- Developer(s): Audiogenic Software
- Publisher(s): Sunsoft Audiogenic Software
- Producer(s): Peter Calver
- Designer(s): Pat Fox Scott Williams
- Composer(s): Allister Brimble (Amiga, CD32) Matt Furniss (Genesis)
- Platform(s): Amiga, Genesis, CD32
- Release: NA: March 1994; EU: January 1995;
- Genre(s): Platform
- Mode(s): Single-player

= Bubble and Squeak (video game) =

1994 video game

Bubble and Squeak is a platform game published for the Amiga in 1994 by Audiogenic Software. It was developed by Fox Williams under the name Barney & Clyde, and they ported it to the Sega Genesis for which it was published by Sunsoft under license from Audiogenic. The game is a childlike sci-fi fantasy platform game in which players control a little human boy named Bubble along with recent alien acquaintance Squeak. The platform levels are separated by brief underwater scrolling shooter bonus segments.

==Plot==
The story takes place on the planet Grool, a planet inhabited by mostly short, anthropomorphous felines. The idyllic and mundane lifestyle of the feline aliens is interrupted when an alien invader known as Kat of Nine Tails kidnaps Grool's sentient populace, inadvertently leaving one of them, Squeak, behind.
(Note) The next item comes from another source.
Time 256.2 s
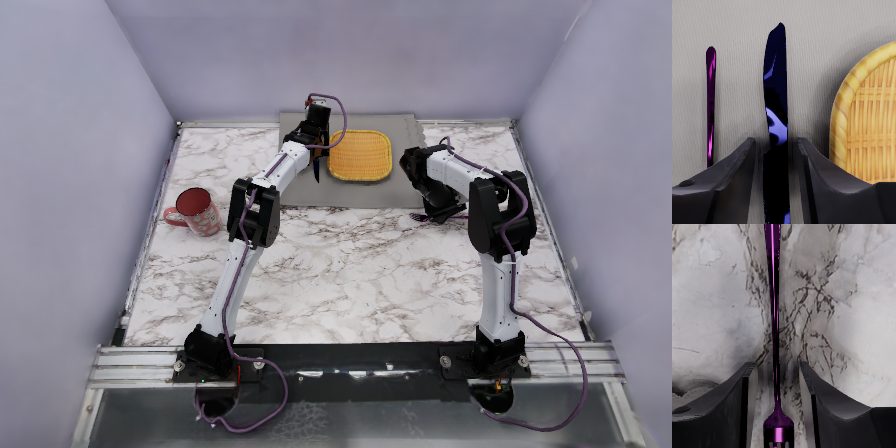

Shortly after, Squeak encounters a human boy known only as Bubble who agrees to rescue Grool's captured populace.

==Gameplay==
Players control Bubble and at any time during gameplay they can command Squeak to either 'follow' or 'wait' for him. Squeak, who is invulnerable to enemies and enemy fire, has own AI and can help collect items or give Bubble a boost via piggy-back, toss him up to tall heights or serve as a platform for him to stand on. Collectable items include gems, coins, and a submersible icon which is necessary to play the shooter stages; some items can be picked up and carried to other locations such as springs, but the only items the player can pick up in the shooter stages were extra lives and Speed-ups. In both modes of gameplay (collecting and shooting), Bubble is equipped with unlimited ammunition, either stars or torpedoes.

==Reception==

Electronic Gaming Monthly gave the Genesis version a 6.6 out of 10, praising the use of teamwork and strategy and the impressive graphics.